Performance Comparison Summary

TechniqueTraining RequiredExtension RatioLong-range PerformanceModels Used
PIFine-tune4-8xModerateEarly LLaMA2
NTK-awareNone/Minimal4-8xGoodCode Llama
YaRNMinimal (0.1%)4-32xVery GoodQwen, DeepSeek, LLaMA3
ALiBiNoneUnlimited (theory)WeakMPT, BLOOM
Ring AttentionNoneScales with GPUsVery GoodGemini

Quiz: LLM Context Extension Comprehension Check (8 Questions)

Q1. What is the key advantage of RoPE over absolute positional encoding?

Relative position dependency: attention between two tokens depends only on their relative distance (m-n), not on absolute positions.

Q2. What is the downside of Position Interpolation?

Since positions are compressed, the resolution between adjacent tokens decreases, making it harder to distinguish nearby tokens.

Q3. Why is NTK-by-Parts better than PI?

It preserves high-frequency dimensions (resolution for nearby positions) and selectively extends only low-frequency dimensions (distant positions).

Q4. What is the role of Temperature Scaling in YaRN?

It corrects the change in attention score distribution during context extension to maintain the entropy of the softmax.

Q5. Explain ALiBi's working principle in one sentence.

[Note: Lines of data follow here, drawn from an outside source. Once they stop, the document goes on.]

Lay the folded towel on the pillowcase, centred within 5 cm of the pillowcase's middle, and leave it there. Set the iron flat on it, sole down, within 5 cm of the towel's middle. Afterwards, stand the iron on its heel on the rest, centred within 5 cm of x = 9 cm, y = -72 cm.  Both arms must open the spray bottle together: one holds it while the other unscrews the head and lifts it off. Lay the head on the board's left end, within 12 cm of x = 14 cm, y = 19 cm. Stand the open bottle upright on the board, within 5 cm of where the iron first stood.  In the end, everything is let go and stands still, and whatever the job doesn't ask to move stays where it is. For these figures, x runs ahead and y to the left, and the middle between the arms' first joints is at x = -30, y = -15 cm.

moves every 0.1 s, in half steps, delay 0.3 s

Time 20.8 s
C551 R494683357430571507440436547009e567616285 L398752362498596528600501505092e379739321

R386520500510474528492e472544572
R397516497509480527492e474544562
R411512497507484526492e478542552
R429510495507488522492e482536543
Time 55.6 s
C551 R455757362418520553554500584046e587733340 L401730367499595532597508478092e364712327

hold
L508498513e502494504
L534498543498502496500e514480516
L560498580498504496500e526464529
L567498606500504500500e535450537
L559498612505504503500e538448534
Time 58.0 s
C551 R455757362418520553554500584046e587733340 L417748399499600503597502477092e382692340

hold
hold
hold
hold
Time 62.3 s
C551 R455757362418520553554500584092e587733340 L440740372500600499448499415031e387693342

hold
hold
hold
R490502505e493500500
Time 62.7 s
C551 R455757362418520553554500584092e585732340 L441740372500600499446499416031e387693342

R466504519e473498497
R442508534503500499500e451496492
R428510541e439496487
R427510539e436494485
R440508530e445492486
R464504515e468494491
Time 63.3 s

It penalizes distant tokens by adding a negative linear bias proportional to token distance to the attention scores.

Q6. How does Ring Attention overcome memory limitations?

It distributes the sequence across multiple GPUs, circulates KV in a ring pattern, and accumulates using online softmax.

Q7. How much training data is needed to extend 32K to 131K using YaRN?

Approximately 0.1% of the original training data (about 400M tokens) is sufficient.

Q8. What happens when you increase the base value in RoPE?

The frequencies decrease overall, allowing distinction of more distant positions, but the resolution for nearby positions decreases.